Finalmente, uno podría abogar a fin de que a los usuarios se les ofrezca una alternativa, a fin de asegurar un campo de juego equilibrado entre los buscadores. Si Google tiene el mejor motor de busca, podría acabar con una participación o cuota de mercado del sesenta%, al tiempo que cada uno de ellos de los otros 4 motores podría garantizarse un diez%. ¿Pero qué sucede si los usuarios que no están totalmente informados o que, verdaderamente, no prestan suficiente atención optan, involuntariamente, por un servicio inferior? La experiencia de usuario general en el planeta real se va a haber degradado en interés de un “campo de juego nivelado” abstracto.
Cada una de estas posturas se puede proteger de manera convincente, y ya se les han pagado a abogados y economistas con gran pedigrí grandes sumas para mejorar estos razonamientos y ofrecer una patentiza de respaldo. Cuando se trata de determinar qué opinión es más leal a los hechos o es más contundente desde cierto punto de vista lógico, el inconveniente está, como el demonio, en los detalles. Después de todo, la cuestión es compleja. ¿De qué forma marcha, precisamente, la atención humana y quién debería tener el derecho de captarla, dirigirla o acumularla para conseguir datos de los usuarios?

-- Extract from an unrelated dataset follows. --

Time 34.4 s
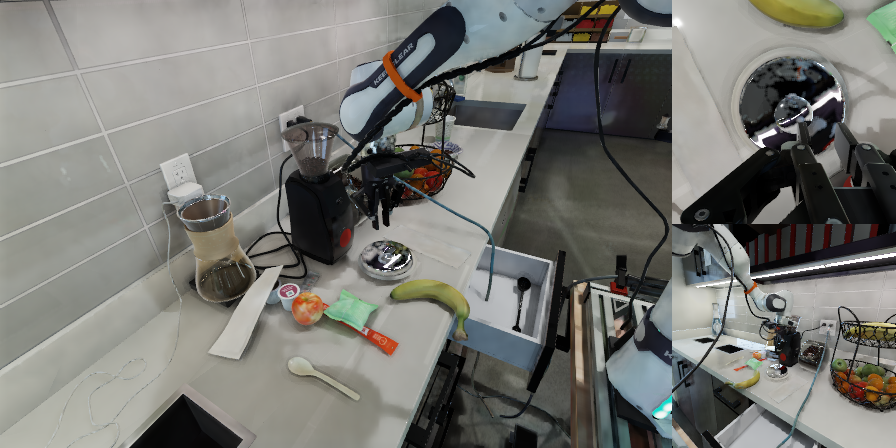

En la Polonia de principios de la era moderna, los nobles tenían el derecho de supervisar a sus siervos y colectar la riqueza generada por su trabajo en los campos. Cuando los siervos procuraban huir, los cosacos los perseguían y los traían de vuelta a cambio de una pequeña remuneración. No sorprende ver que ciertos analistas se refieren a nuestra era actual como una era incipiente de “tecno-feudalismo”.
Aun así, no me da la sensación de que sea el término adecuado. Y me preocupa que nos lleve a adoptar las analogías erradas al procurar comprender con precisión de qué manera marcha la economía de la información-atención. Mi inconveniente es que no se me ocurre una metáfora mejor. Encontrar una metáfora tal vez sea el paso inicial para valorar con precisión el planeta que hemos forjado.